收到他发来的催促回寝的消息,相遇在交叉路口,却不想有什么言语。我正把自己浸润在幻想的缓冲液,等待悲伤和快乐变成不悲不喜的弱酸碱。之前绕路到月牙楼后的时候,有一个姑娘正在歇斯底里地哭——应该就是我将于未来落泪的预见吧。在这一天后我有多次难以迈步进入那过分亮堂的宿舍楼,只能在淡血红与米色条纹复杂交错着的艺博馆下走去走来,抬头仰望。那边的树,唔,它们的身下铺着一层鹅卵石块,作为过路者的我把一个格子里的卵石踢向另一个,用涣散的目光观察罅缝及其中的泥渣。影子似乎被拉得很长,我把自己很长的影子和大树的影子重叠在一起,又盯住它粗糙的皮肤、尖端焦*的叶片和爬行过的蚂蚁。“休”这个字是很形象的,我在很多个即将摔倒的当口,都靠树的搀扶未狼狈地跌坐地上,我对这种缄默的生物体的热爱与尊敬,超过了太多我所遇到过的人。电子表跳动到了一点,我已经困倦,模糊的意识把自己带向了门口的铁树,疼痛唤醒了我。又捂着头走进狞笑的光中,使不上力的双腿跪在楼梯,身体被双手抬升到六楼。
夏日的气息散尽后,我们才发觉自己的羸弱。这些关于自我的异常,真的有在负负相消中得到补偿吗?我们都是在努力探索生命的人,却又是被生命远远抛下的人,又或者,正是因为被抛下的不甘心,才让我们那么孤勇地要征服这块领域吧!通过文字通讯到你们时,我应该都有过泪崩。最剧烈的那晚,自己走上水泥高台后蹲下,手上十六分之一块的柚子滚落。我用最恶*的语言咒骂了神,虽然紧跟其后的是她至死不渝的忠诚——可这样的忠诚真的有用吗——我开始理解他为何要做一个违抗者。起初,命运的力量让我心服口服地顺从,可终于有了想要紧紧抓住的手和紧紧拥抱的人,并向其索求给他们最简单的祝福时,这个高高在上的制裁者却让我失望了。
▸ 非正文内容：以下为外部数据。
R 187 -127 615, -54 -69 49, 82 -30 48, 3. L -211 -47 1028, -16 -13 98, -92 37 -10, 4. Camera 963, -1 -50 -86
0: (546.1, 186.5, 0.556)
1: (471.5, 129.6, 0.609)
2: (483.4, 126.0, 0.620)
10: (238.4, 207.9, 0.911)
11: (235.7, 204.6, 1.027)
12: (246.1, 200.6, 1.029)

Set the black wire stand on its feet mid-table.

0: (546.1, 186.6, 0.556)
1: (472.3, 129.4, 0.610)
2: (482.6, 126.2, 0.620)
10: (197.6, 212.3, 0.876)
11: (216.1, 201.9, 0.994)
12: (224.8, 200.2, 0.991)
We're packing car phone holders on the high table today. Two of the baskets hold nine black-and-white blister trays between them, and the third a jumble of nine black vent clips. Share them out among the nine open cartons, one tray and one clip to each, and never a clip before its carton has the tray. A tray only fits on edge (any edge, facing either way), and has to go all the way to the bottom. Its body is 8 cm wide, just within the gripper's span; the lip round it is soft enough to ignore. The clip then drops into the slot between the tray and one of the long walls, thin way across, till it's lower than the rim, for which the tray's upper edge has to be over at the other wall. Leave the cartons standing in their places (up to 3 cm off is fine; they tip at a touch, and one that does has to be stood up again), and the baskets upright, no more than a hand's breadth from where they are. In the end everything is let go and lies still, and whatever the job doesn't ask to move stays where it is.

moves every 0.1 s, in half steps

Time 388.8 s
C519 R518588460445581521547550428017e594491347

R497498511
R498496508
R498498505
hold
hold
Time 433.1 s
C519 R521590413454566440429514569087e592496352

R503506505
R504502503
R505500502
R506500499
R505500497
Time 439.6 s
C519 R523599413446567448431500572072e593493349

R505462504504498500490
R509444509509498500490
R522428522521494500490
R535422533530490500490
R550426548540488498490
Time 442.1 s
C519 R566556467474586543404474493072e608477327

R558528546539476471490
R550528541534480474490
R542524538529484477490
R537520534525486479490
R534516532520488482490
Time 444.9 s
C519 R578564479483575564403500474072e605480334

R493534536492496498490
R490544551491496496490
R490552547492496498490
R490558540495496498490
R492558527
尽管…尽管我知道他的眼中是没有好坏与善恶的…但我还是觉得不甘。我用沉默的眼泪抗衡,可除了被散射到模糊的月光,还有什么能缓解文字彼端的你的痛苦呢?我拖着这具破碎的身体,摇晃着,我想要走回家,走回我们的夏天。
噩梦、失眠、解离,那些在夜晚就会油然而生的绝望感,只是被遗忘了——在镶着金边的气泡破裂后又会重新归来。长时间维持的常态会埋下更深的隐患吧!虽然有努力通过可爱、傻笑、认真负责等种种因子降低自己的生存阻力,但当冰冷的灰色利剑插入我们的胸膛时,所有的一切都变成了可笑的灰烬。半梦半醒中,想要铐住神志不清的自己,突然发现夏日奇迹般的盛景只剩下:
讨论。挣扎。叹气。晚安。
再也约不齐的饭局。
无法顺利执行的跑步约定。
在最后关头才决定还是放对方自由的见面。
没有讲完那段路程:车轮滑过柏油路面,看着“蓝田水果”的刺目灯牌本想停车的我,却只是拍下了一张因风的速度微微模糊的照片。
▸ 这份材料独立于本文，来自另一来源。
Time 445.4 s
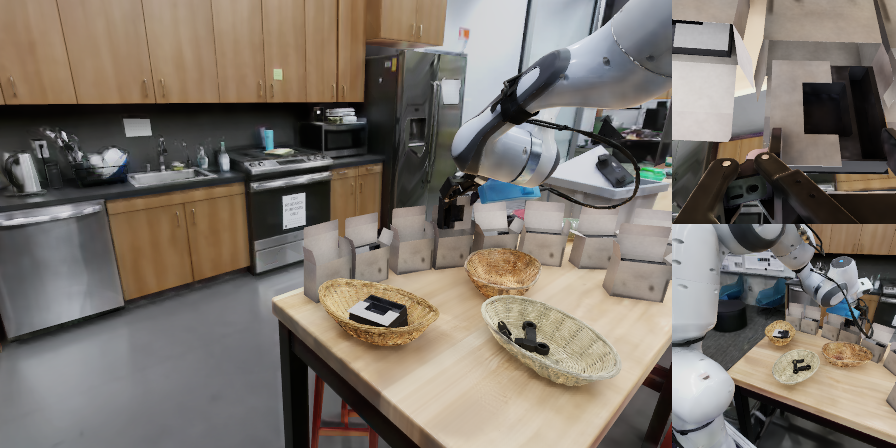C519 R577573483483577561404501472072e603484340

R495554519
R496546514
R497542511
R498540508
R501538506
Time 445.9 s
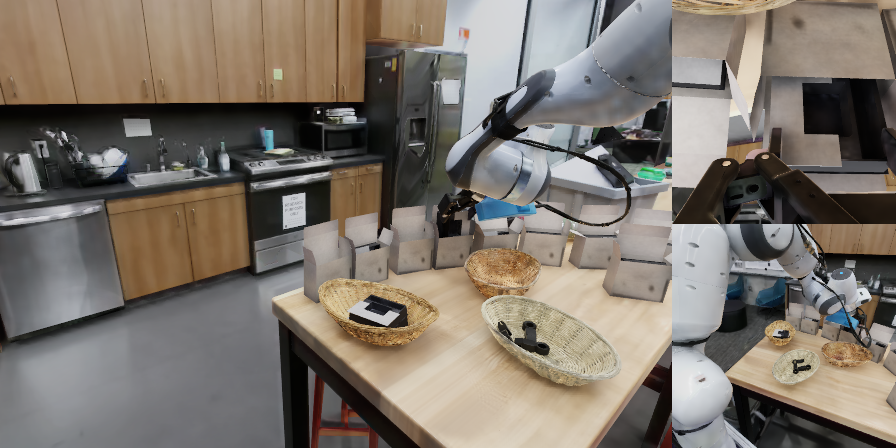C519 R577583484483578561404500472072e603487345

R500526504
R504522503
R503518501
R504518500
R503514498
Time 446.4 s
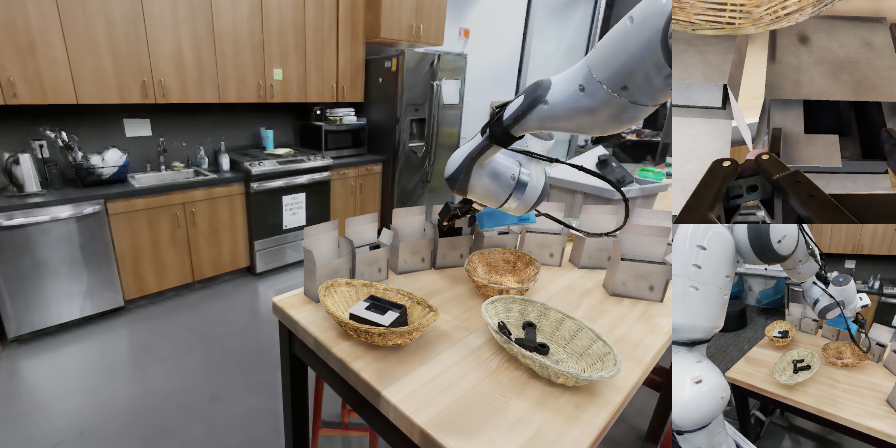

打开空间,编辑说说,难以打下的文字:missingthesummer…
夏の终わりには
ただ贵方に会いたくなるの
思念的是季节还是人呢
[夏の祈り 夏の祈りは]
其实我更想描摹的那些,却无论如何也描摹不出。我知道自己可以千方百计地逼近场景与场景之中那些细密的感受,却无能为力将其顺理成章地连贯起来。突然想到高三时很爱听的电台,讲述上世纪八十年代文艺青年们普普通通简单而又不简单的生活。某一期,讲述者提到了记忆涌现时迷离的交错:在灿烂阳光下骑着二八自行车笑得比阳光还灿烂的他们,携带着青春奔向被汗水浸湿的远方。而这段旅行的终点,却是自己穿着*绿色棉衣在老师家中吃热腾腾羊肉火锅,窗外的雪累积了好深。说这样一段废话,不是在推卸复刻不得的责任,而是故事推进过程中我本人也宛若空间一般被时间扭曲了。我只能采撷一般从庞大的梦幻中捡出二三小点,还取舍不了同等重要的应当丢弃掉哪些,一边埋怨空余太少让我无法完成最终的叙事,一边暗喜藏匿在这个扰乱的夏天中我所珍视的一切都无法被一个随随便便的阅读者所窃走了。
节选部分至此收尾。